Les héroïnes de l'écran des années trente, robots biologiques, étaient programmées pour résoudre les problèmes d'ordre politique et économique immédiats. Et les femmes ne prenaient pas du tout l'exécution du programme établi comme l'application d'un supplice. Au contraire, elles découvrirent en lui une source de joie frénétique et intarissable pour elles-mêmes. Les idéologues du socialisme totalitaire chérissaient par dessus tout chez les représentantes du "sexe faible" leur aptitude à participer à la production sociale. L'armée des travailleurs du pays doubla en nombre par l'apport de main-d'oeuvre féminine. Dans un même temps, l'émancipation des femmes prenait corps. Le rêve séculaire des suffragettes s'accomplit, mais de manière tout à fait imprévue. La femme avait désormais accès à l'organe suprême du pouvoir politique, mais celui-ci n'avait qu'une fonction décorative dans un pays dirigé par un dictateur. Elle parvint à l'égalité des droits avec l'homme ; ce qui signifie que dans les conditions d'absence de droits on pouvait la torturer pendant les interrogatoires, la fusiller ou la laisser moisir sans procès dans un camp. On a ouvert à la femme la voie du travail d'utilité publique, mais cette opportunité s'est très vite transformée en une sévère nécessité : la liberté de choix disparut.

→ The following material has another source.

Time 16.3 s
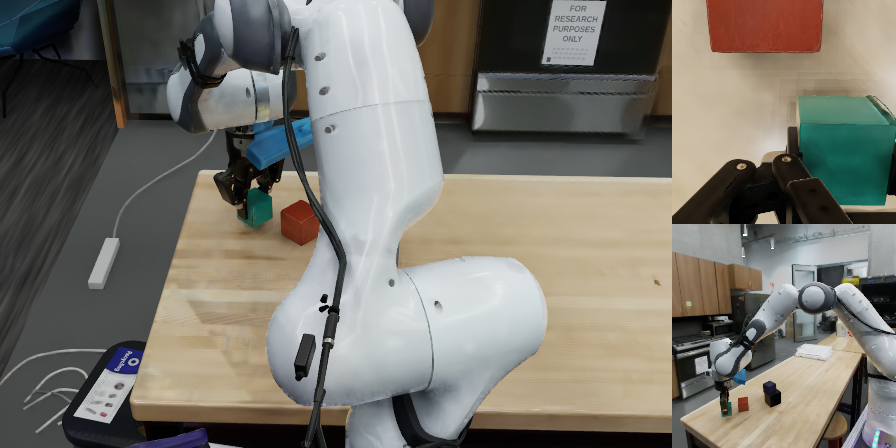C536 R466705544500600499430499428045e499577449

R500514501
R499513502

Pendant ce temps, précisément, le mythe de l'affranchissement de la femme était, plus volontiers que tout autre thème, exploité par la propagande officielle, étant donné qu'il représentait une variante enthousiasmante, renforcée émotionnellement par le mythe de la liberté du citoyen soviétique en général. Bien sûr, ce mythe était fréquemment mis en oeuvre à l'écran. Si on essayait de se représenter une image généralisée du cinéma soviétique des années trente-quarante, elle serait certainement, et ce ne serait pas par hasard, personnifiée par Lioubov Orlova.